Marin County to consider Oak Hill guarantor program
Marin County supervisors voted unanimously on Tuesday to take an initial step toward helping to guarantee rental income for a housing project designed to serve educators and county employees.
The project, the Village at Oak Hill, envisions construction of 135 apartments on vacant land donated by the state in eastern Larkspur near San Quentin. The plan is to reserve 101 of the apartments for the employees of local schools and 34 for county employees.
The project, which is being overseen by the Marin County Public Financing Authority, a joint partnership between Marin County and the Marin County Office of Education, has a $16.4 million funding gap. Rising interest rates since the project launched are to blame, said Matthew Hymel, the authority’s director and a former county executive.
As a means of reducing the deficit, the authority is asking Marin County and local school districts to guarantee future rental income from the apartments for 40 years as a means of convincing bondholders to accept lower interest rates on the loan that will finance the project.
Tamalpais Union High School District declined to participate in the guarantee program in March. The Novato Unified School District and the College of Marin have both expressed interest. The project was initially designed to serve the county’s 17 school districts. College of Marin was invited in after the funding gap emerged.
Despite the fact that the county could still reverse course, opponents of the plan warned strongly against embarking on a slippery slope.
“If you agree today, you are essentially getting pregnant and then you become reluctant to abort further on,” said Mimi Willard, president of the Coalition of Sensible Taxpayers. “That is why I suggest you not do so.”
Casting his yes vote, Supervisor Eric Lucan said, “I don’t believe that we are getting pregnant yet. This is more of a let’s go on a second date, let’s work out the details.”
Kevin Saavedra, a Tamalpais Union High School District trustee, was one of several people with financial expertise who voiced their opposition Tuesday to Marin schools guaranteeing bondholders’ investments.
“The various school districts don’t have the expertise to understand what they’re being asked to take on and should not have the authority to bind their district in this kind of arrangement,” said Saavedra, who is a partner in a real estate investment management firm.
“It is virtually certain that the income guarantee will be triggered during the 40-year life of these bonds,” Saavedra asserted.
Critics of the plan objected to the fact that the county was being asked to move forward with the plan before being presented with details about the project’s financial prospects and the potential cost of backing it up.
“You should absolutely have pro formas before you make a decision,” said Larkspur Vice Mayor Stephanie Andre, a finance executive with nearly three decades of experience. “We are asking school districts to do something that is outside of their core mandate and expertise.”
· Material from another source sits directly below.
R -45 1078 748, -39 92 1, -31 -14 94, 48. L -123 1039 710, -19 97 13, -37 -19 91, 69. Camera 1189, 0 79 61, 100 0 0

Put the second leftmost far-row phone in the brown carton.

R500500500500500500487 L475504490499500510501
Steven Lang, who has had a 40-year municipal bond career, wrote in an email to supervisors, “The fact that bond investors reportedly will accept a much lower interest rate if school districts guarantee rental income implies that sophisticated (municipal bond) investors see material risk of default in the real estate, so they need to transfer that risk to the school districts and the county.”
Hymel, however, said, “We think over the long term the units should be filled and have a waiting list.”
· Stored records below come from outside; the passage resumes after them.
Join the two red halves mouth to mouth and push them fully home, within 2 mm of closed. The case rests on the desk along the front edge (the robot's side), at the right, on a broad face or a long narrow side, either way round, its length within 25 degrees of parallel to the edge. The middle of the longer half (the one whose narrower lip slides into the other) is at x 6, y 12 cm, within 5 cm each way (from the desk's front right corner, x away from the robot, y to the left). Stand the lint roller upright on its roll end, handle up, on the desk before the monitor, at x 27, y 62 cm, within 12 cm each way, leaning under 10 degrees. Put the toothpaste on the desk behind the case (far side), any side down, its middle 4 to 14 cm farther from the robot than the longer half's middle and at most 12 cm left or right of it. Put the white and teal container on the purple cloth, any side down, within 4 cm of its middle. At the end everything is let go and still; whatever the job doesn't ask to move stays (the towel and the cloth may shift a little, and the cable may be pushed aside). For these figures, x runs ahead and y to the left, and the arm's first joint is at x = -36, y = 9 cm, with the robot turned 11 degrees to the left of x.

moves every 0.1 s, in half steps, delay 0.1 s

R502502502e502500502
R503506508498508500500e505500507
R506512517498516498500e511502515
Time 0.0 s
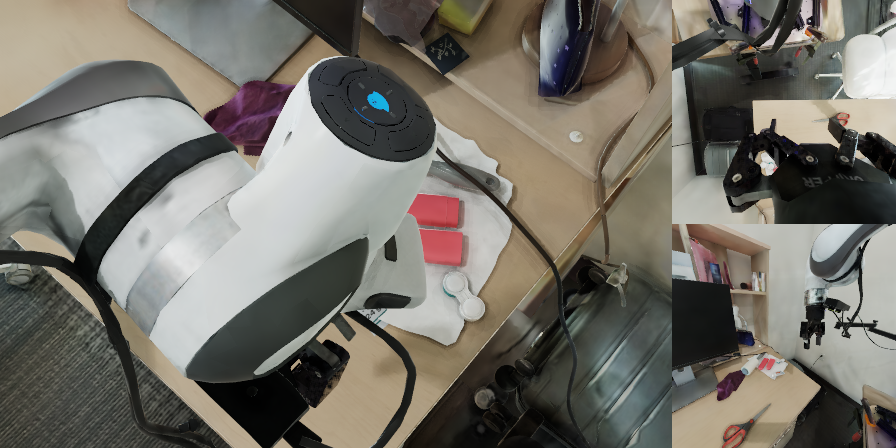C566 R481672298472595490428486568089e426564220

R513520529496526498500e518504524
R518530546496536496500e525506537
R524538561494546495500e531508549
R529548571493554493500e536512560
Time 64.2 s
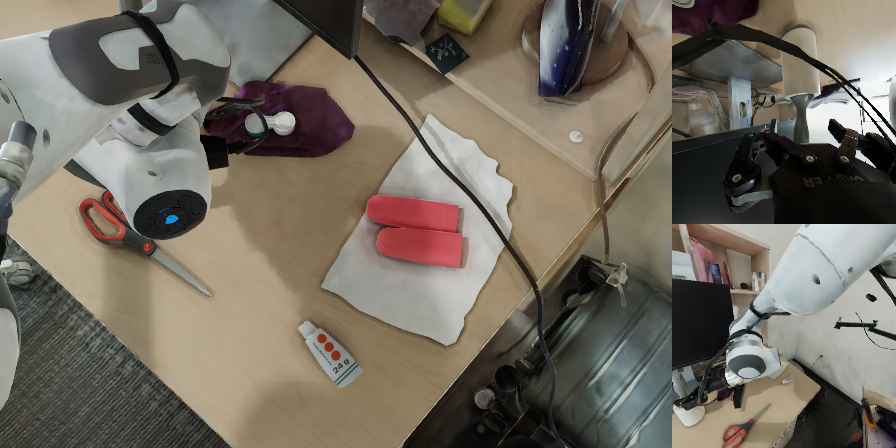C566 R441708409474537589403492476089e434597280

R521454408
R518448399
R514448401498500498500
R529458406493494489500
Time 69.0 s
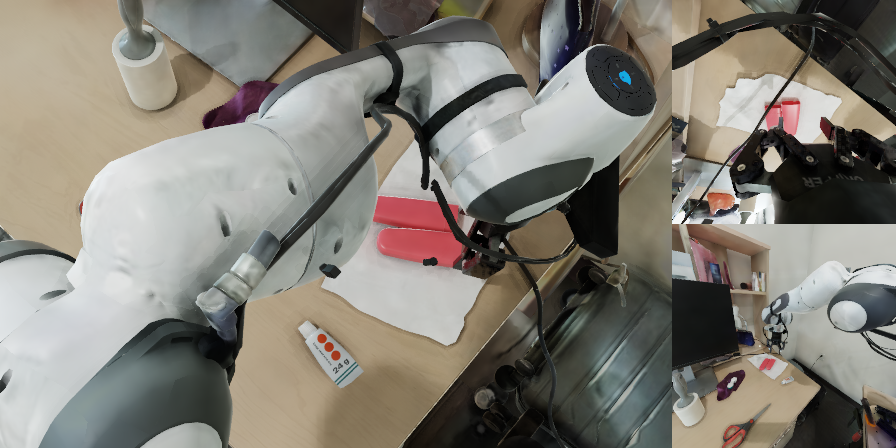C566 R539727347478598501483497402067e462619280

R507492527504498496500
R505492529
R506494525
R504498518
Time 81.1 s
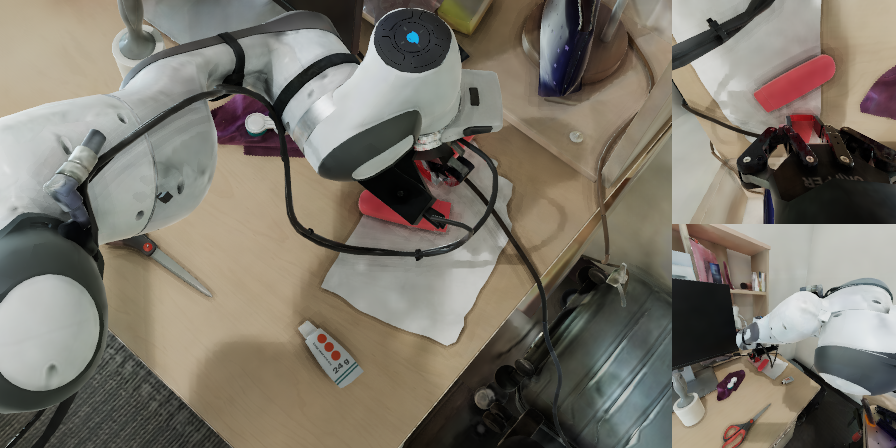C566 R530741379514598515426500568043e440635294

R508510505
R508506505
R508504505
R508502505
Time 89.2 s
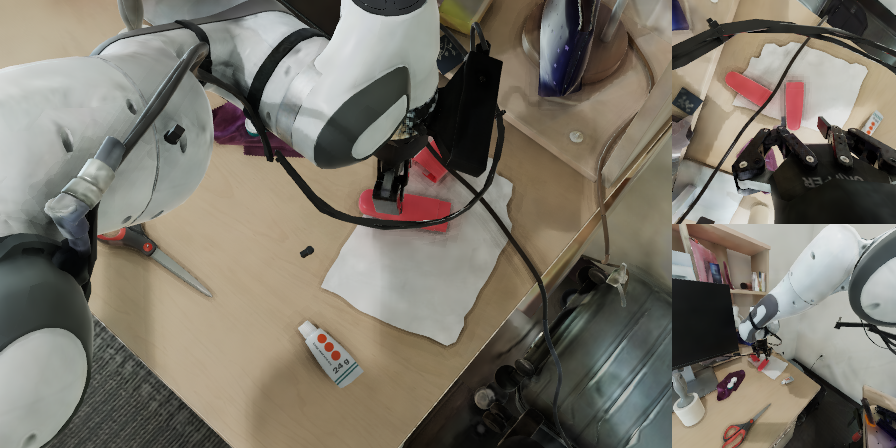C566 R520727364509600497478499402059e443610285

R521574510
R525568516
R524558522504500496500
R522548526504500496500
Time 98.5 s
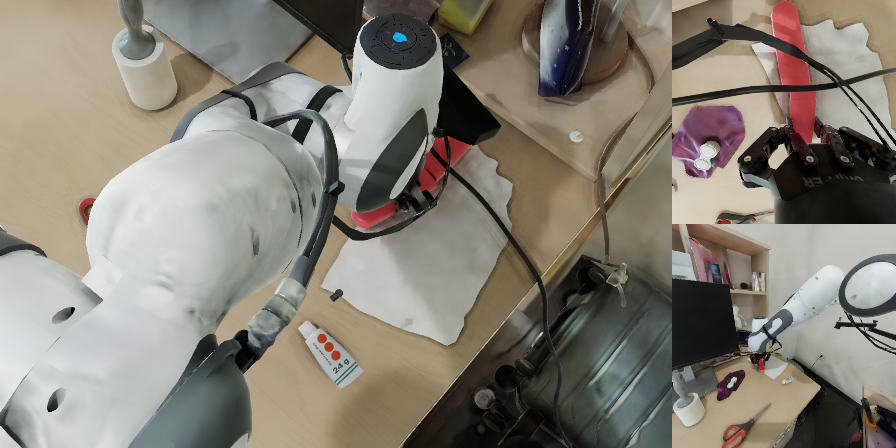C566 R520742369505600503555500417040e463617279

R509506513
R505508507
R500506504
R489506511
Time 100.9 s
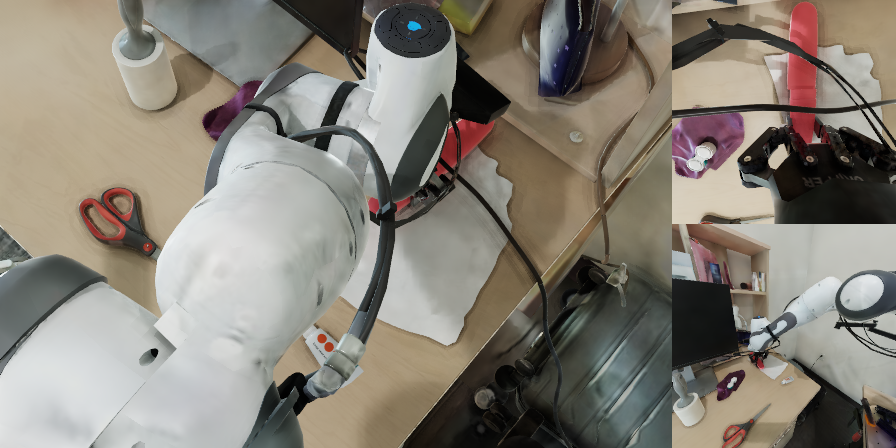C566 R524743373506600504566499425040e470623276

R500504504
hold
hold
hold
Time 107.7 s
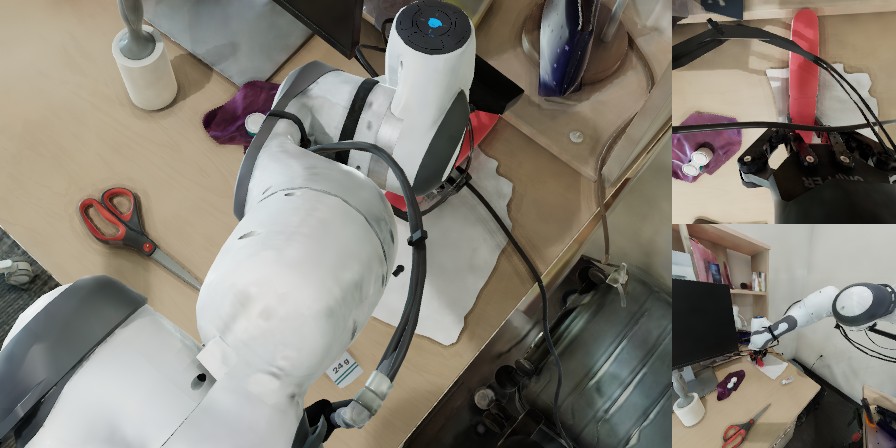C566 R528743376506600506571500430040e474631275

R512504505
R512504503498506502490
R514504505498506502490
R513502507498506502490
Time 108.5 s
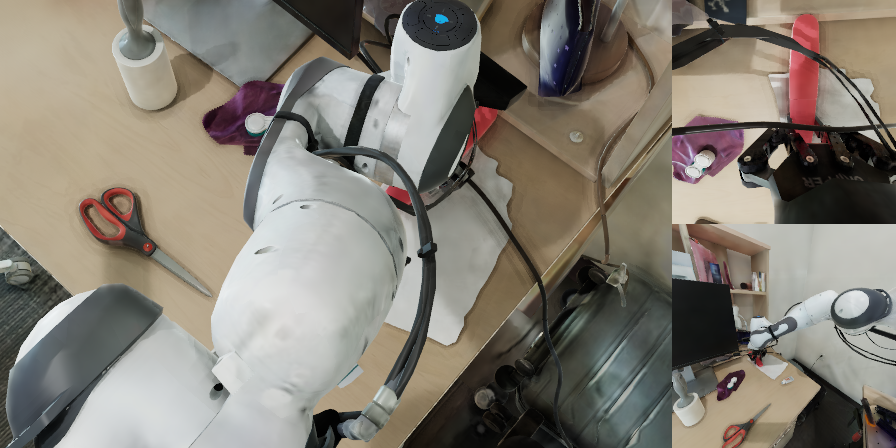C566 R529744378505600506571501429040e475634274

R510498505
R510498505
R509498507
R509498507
The apartments would be priced to be affordable to households earning between 50% and 80% of area median income (AMI). A household of three earning $88,150 per year in Marin is at 50% of area median income, while a household of three earning $141,000 a year is at 80%.
Hymel said a demand study predicted that there will be some 300 people per year who will be interested in renting the units.
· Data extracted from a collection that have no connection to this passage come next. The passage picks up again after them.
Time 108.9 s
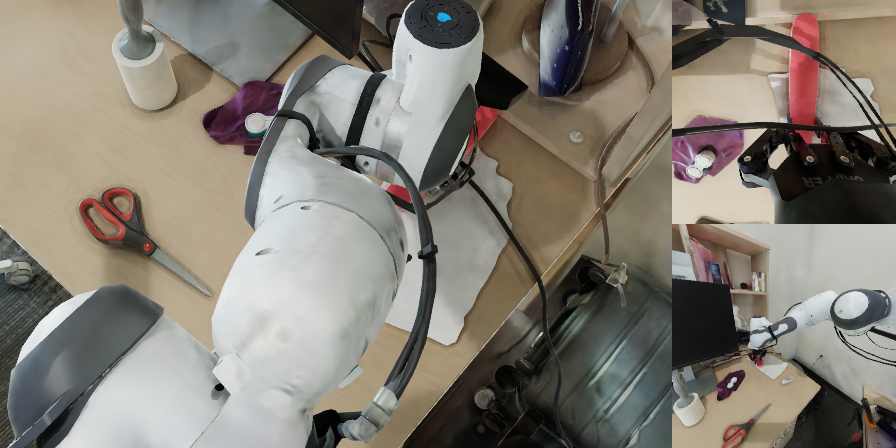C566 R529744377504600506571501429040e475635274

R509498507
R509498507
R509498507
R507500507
“If we meet our target of 50% to 80% AMI,” Hymel said, “we think there would be an excess demand.”
Critics of the plan cited high vacancy rates and financial problems at other Bay Area apartment complexes designed to provide workforce housing, such as Serenity at Larkspur, a 342-apartment complex at 700 Lincoln Village Circle in Larkspur, and Marina Crossing, a 90-apartment complex in Petaluma.
Hymel said the problems at those complexes resulted due to rents being raised to market rates or above.
“So, we are really reluctant to do that,” he said, “but that obviously would be an option.”
Under the guarantor financing proposal, a certain number of apartments would be reserved for each participant. Participants would back up the rent of only those units.
Hymel said if one participant’s apartments failed to rent, another participant could rent them to their employees. He noted that while Marin County has 2,500 employees it is being asked to guarantee the rent of just 34 apartments.
Hymel also said that the joint powers authority is budgeting for a vacancy rate of 4% so participants would not be held responsible for any vacancy rate below that.
Hymel said the authority needs to know how many apartments the county and local school districts are willing to back before building a final budget and pro forma. He has said the project will not go forward unless the budget is balanced.
Several housing advocates spoke in support of the project Tuesday.
Jenny Silva, who heads the board of the Marin Environmental Housing Collaborative, said that Oak Hill addresses the problem that Marin school districts are having hiring and retaining teachers due to the lack of affordable housing.
“The Novato school district has stated it costs $25,000 to recruit a teacher, and those 25- to 34-year-old teachers are needing to be replaced every 1.6 years,” Silva said.
Rollie Katz, executive director of the Marin Association of Public Employees, said, “We need to build more housing that people who work for this county can afford to live in. There is risk to that, but there is even greater risk to not doing it.”